The agency said in a research noted that the lack of a sovereign yield curve has been one of several factors holding back corporate bond issuance in the region.
But Fitch said these dynamics are starting to change, and corporate issuance should gradually start to take off in 2017.
"Given the shift in oil prices and our expectation that they will only recover to around $65 a barrel in the long-term, we believe sovereign issuance from GCC members will become a more regular feature of these markets," the agency noted.
"This is critical because the yield on sovereign debt creates a pricing benchmark from which all other debt instruments in the same market can be priced," it added.
Robust liquidity and strong lending appetite at the region's banks also has been a factor in the slow development of local corporate bond issuance, Fitch said, adding that bank financing has been easier, quicker and cheaper than tapping capital markets, especially given the lack of a track record of issuance.

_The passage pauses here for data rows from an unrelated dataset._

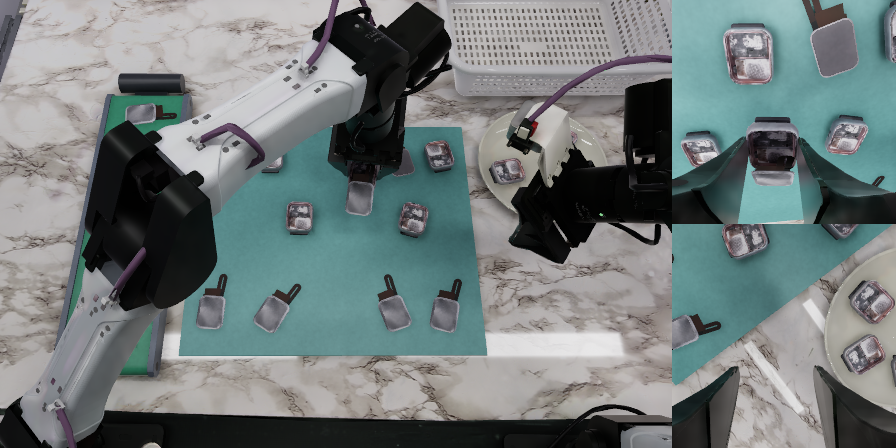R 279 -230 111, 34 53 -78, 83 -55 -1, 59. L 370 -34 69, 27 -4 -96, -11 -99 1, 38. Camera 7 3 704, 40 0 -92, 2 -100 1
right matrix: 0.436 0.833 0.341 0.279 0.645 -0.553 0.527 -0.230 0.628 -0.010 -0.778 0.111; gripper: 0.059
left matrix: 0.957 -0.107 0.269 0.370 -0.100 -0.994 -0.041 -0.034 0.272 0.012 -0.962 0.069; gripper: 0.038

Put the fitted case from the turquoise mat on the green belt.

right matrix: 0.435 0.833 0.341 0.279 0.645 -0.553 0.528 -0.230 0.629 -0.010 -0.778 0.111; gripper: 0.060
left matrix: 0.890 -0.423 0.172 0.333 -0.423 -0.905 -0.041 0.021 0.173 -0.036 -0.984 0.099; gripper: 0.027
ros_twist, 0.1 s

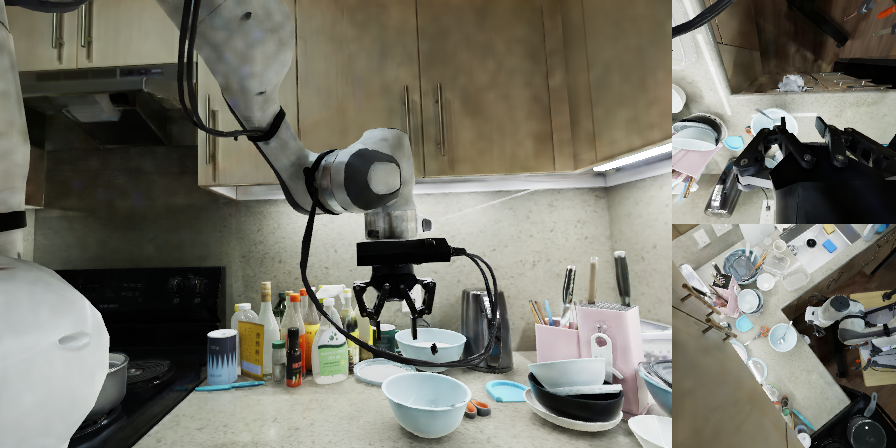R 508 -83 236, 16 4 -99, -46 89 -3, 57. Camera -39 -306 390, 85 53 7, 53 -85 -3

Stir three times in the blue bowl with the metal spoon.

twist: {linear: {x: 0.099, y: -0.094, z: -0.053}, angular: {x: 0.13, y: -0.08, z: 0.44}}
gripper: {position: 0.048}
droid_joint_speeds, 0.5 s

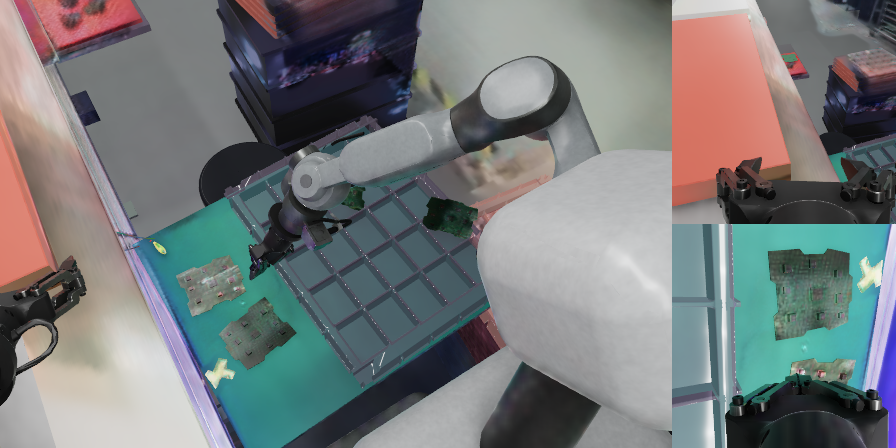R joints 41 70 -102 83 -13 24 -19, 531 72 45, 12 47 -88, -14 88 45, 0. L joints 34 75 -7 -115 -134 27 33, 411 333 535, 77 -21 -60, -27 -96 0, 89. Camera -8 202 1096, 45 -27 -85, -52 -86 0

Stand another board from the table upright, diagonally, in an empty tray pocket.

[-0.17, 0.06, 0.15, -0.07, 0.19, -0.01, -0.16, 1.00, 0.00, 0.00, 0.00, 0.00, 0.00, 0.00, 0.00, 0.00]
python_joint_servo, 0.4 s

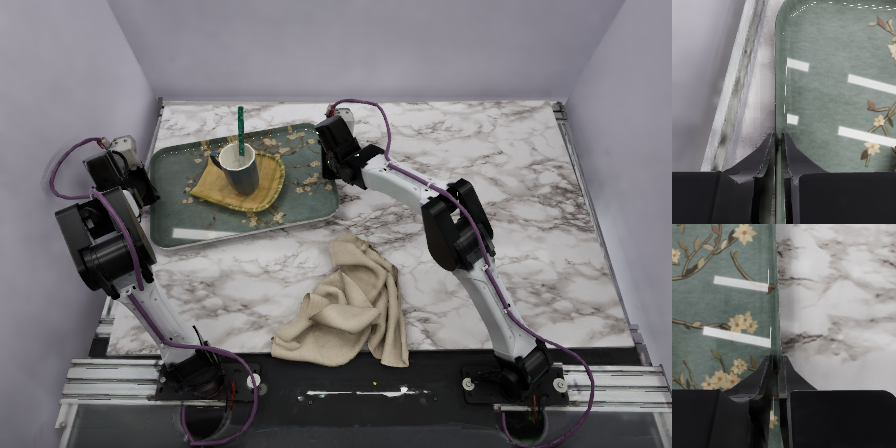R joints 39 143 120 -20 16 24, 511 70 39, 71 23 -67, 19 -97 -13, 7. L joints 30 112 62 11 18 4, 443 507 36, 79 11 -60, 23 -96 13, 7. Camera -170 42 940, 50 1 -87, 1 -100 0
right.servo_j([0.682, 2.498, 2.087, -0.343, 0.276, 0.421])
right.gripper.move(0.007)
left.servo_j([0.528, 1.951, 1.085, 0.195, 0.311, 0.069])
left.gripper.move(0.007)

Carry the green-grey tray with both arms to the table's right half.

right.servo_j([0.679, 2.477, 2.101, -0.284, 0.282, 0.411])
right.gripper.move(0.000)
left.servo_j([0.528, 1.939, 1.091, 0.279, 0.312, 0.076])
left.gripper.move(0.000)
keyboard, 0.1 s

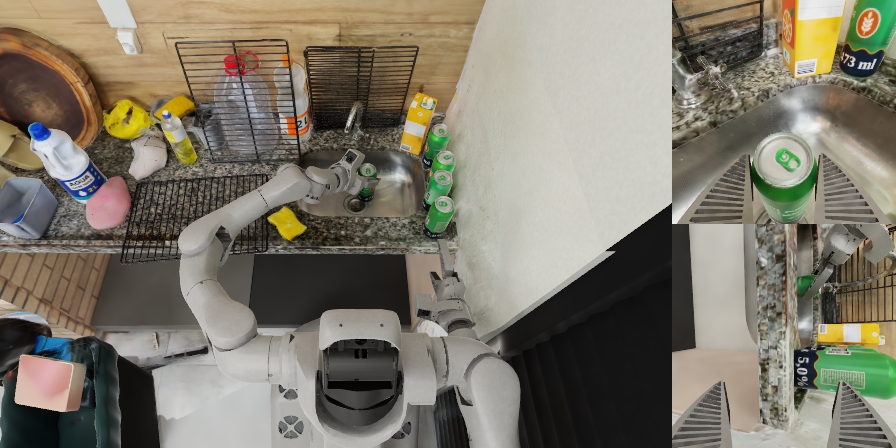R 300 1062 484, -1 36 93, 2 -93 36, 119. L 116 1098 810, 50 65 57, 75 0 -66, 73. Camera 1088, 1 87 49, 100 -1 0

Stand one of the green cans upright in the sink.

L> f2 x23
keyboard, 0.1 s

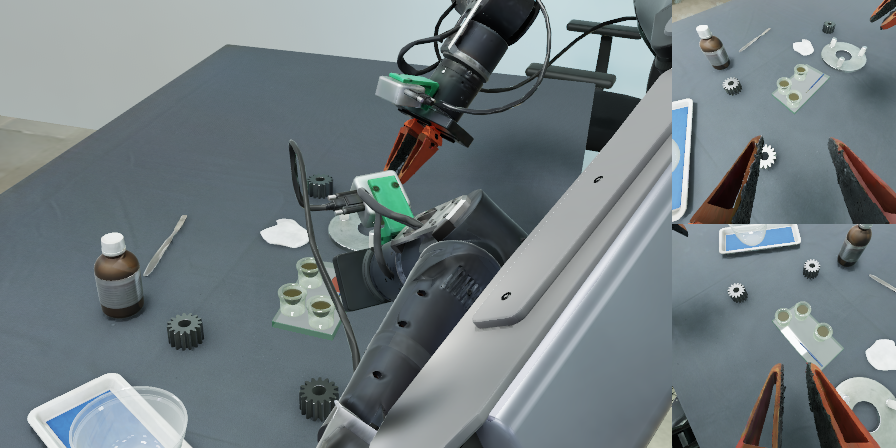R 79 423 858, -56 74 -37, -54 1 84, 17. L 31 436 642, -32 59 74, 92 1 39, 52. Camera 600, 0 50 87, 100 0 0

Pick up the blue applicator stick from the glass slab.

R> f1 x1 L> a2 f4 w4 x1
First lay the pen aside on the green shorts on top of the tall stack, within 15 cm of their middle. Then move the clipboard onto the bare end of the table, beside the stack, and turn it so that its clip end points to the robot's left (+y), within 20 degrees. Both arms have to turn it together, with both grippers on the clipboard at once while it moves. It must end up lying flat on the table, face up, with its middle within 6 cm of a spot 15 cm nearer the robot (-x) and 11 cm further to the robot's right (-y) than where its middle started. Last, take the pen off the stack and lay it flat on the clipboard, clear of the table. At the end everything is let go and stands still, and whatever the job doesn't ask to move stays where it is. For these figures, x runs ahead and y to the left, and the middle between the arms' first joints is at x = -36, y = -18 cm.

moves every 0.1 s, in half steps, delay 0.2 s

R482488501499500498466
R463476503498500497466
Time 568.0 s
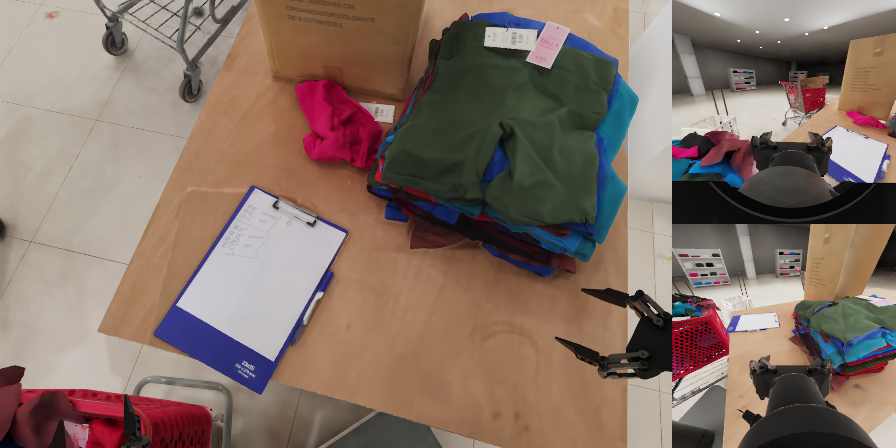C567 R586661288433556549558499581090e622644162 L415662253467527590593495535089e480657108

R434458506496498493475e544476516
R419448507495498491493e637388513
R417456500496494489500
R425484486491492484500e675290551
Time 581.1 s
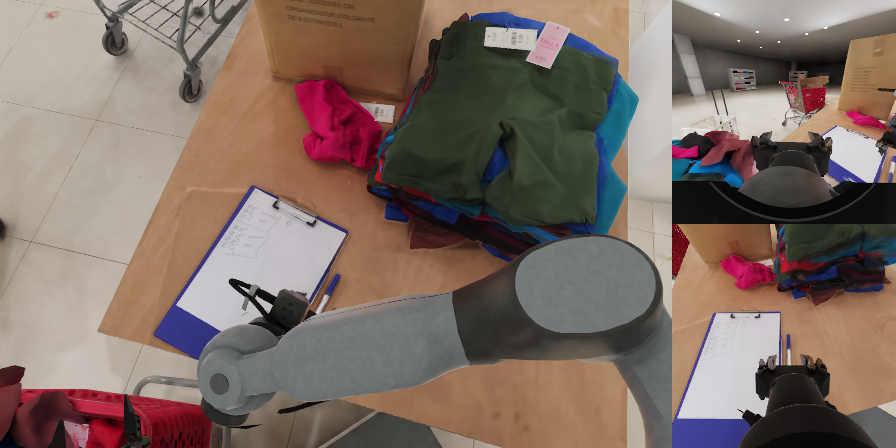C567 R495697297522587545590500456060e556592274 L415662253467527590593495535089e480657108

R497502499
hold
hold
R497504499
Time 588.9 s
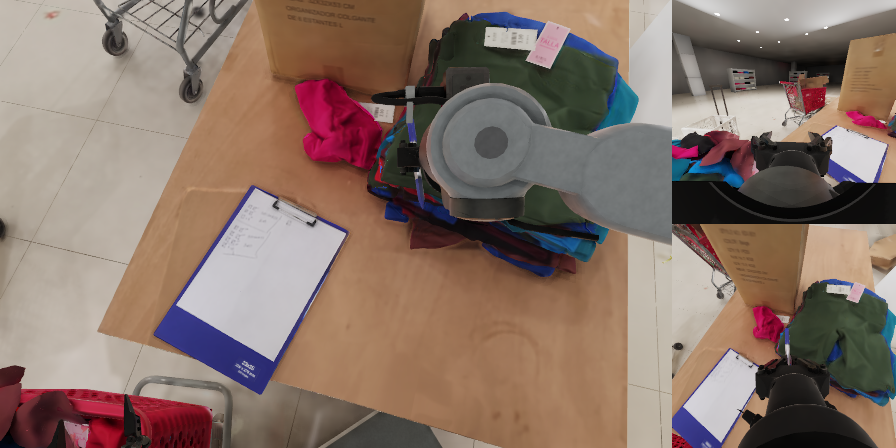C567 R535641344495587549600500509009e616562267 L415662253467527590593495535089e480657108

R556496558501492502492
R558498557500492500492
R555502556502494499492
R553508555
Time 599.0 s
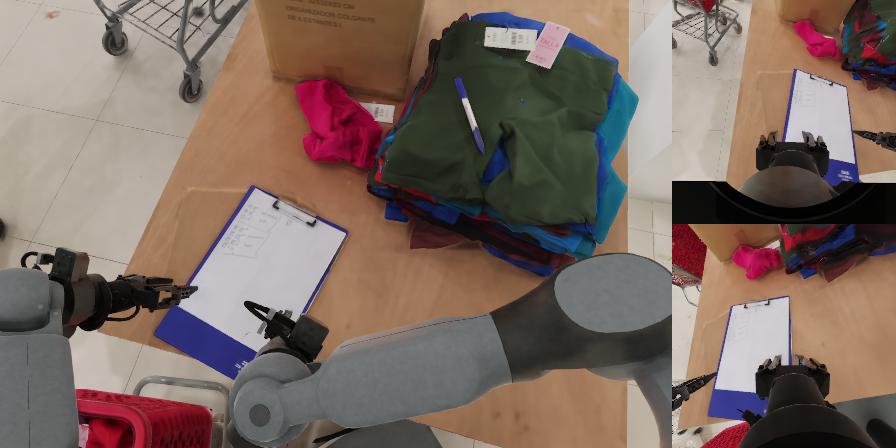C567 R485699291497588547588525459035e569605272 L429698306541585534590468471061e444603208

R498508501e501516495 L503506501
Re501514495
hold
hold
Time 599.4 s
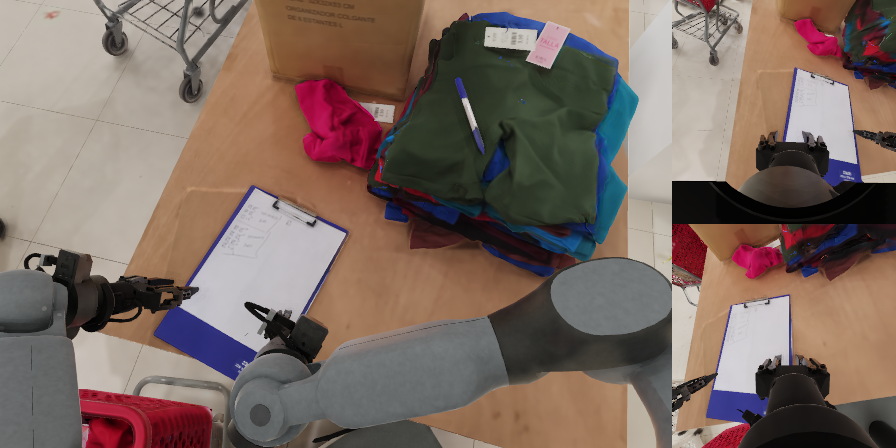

However, lower oil prices have reduced banks' liquidity and therefore their ability and willingness to lend. This may create a large funding gap for corporates, Fitch said.
New regulatory regimes will also help standardise bond issuance, which should help speed up the process and reduce costs, the Fitch statement added.
Fitch said the biggest remaining roadblocks to corporate issuance are likely to be the development of debt management expertise and a change in the corporate culture to increase financial and management transparency.
"The region's biggest corporates should be able to adjust relatively quickly and are likely to drive a gradual increase in corporate issuance next year," the agency said.
It added: "We believe GCC corporates are more likely to issue sukuk than bonds (or a mixture of both rather than only bonds) in order to attract a wider local and regional investor base including Islamic investors."